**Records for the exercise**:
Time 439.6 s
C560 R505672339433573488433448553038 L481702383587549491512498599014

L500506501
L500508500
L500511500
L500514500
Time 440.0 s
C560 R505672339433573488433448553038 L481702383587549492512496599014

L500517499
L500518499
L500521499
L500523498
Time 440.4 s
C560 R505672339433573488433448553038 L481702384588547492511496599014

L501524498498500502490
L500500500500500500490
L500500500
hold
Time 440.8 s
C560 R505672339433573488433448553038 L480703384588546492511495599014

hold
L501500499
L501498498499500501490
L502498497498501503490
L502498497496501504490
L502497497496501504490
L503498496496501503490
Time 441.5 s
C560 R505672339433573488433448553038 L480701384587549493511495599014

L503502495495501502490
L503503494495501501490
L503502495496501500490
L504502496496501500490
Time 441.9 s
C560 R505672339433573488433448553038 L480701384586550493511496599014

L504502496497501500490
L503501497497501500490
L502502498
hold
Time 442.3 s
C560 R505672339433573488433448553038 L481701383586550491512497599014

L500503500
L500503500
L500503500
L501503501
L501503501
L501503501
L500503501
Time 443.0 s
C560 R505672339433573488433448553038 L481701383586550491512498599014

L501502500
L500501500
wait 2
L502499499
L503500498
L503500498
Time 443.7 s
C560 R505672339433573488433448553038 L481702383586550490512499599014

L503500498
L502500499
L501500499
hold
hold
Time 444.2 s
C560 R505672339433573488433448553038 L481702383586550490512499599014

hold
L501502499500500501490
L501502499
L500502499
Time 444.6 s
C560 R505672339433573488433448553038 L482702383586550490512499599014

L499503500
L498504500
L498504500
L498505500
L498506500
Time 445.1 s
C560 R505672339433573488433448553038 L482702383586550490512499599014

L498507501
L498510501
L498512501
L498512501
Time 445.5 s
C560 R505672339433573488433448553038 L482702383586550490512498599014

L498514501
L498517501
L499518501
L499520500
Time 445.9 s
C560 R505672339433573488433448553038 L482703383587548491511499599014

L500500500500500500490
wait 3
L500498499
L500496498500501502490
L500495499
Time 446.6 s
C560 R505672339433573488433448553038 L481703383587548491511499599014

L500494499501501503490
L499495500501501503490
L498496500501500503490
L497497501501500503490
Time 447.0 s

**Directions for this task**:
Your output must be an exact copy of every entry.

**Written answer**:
Time 439.6 s
C560 R505672339433573488433448553038 L481702383587549491512498599014

L500506501
L500508500
L500511500
L500514500
Time 440.0 s
C560 R505672339433573488433448553038 L481702383587549492512496599014

L500517499
L500518499
L500521499
L500523498
Time 440.4 s
C560 R505672339433573488433448553038 L481702384588547492511496599014

L501524498498500502490
L500500500500500500490
L500500500
hold
Time 440.8 s
C560 R505672339433573488433448553038 L480703384588546492511495599014

hold
L501500499
L501498498499500501490
L502498497498501503490
L502498497496501504490
L502497497496501504490
L503498496496501503490
Time 441.5 s
C560 R505672339433573488433448553038 L480701384587549493511495599014

L503502495495501502490
L503503494495501501490
L503502495496501500490
L504502496496501500490
Time 441.9 s
C560 R505672339433573488433448553038 L480701384586550493511496599014

L504502496497501500490
L503501497497501500490
L502502498
hold
Time 442.3 s
C560 R505672339433573488433448553038 L481701383586550491512497599014

L500503500
L500503500
L500503500
L501503501
L501503501
L501503501
L500503501
Time 443.0 s
C560 R505672339433573488433448553038 L481701383586550491512498599014

L501502500
L500501500
wait 2
L502499499
L503500498
L503500498
Time 443.7 s
C560 R505672339433573488433448553038 L481702383586550490512499599014

L503500498
L502500499
L501500499
hold
hold
Time 444.2 s
C560 R505672339433573488433448553038 L481702383586550490512499599014

hold
L501502499500500501490
L501502499
L500502499
Time 444.6 s
C560 R505672339433573488433448553038 L482702383586550490512499599014

L499503500
L498504500
L498504500
L498505500
L498506500
Time 445.1 s
C560 R505672339433573488433448553038 L482702383586550490512499599014

L498507501
L498510501
L498512501
L498512501
Time 445.5 s
C560 R505672339433573488433448553038 L482702383586550490512498599014

L498514501
L498517501
L499518501
L499520500
Time 445.9 s
C560 R505672339433573488433448553038 L482703383587548491511499599014

L500500500500500500490
wait 3
L500498499
L500496498500501502490
L500495499
Time 446.6 s
C560 R505672339433573488433448553038 L481703383587548491511499599014

L500494499501501503490
L499495500501501503490
L498496500501500503490
L497497501501500503490
Time 447.0 s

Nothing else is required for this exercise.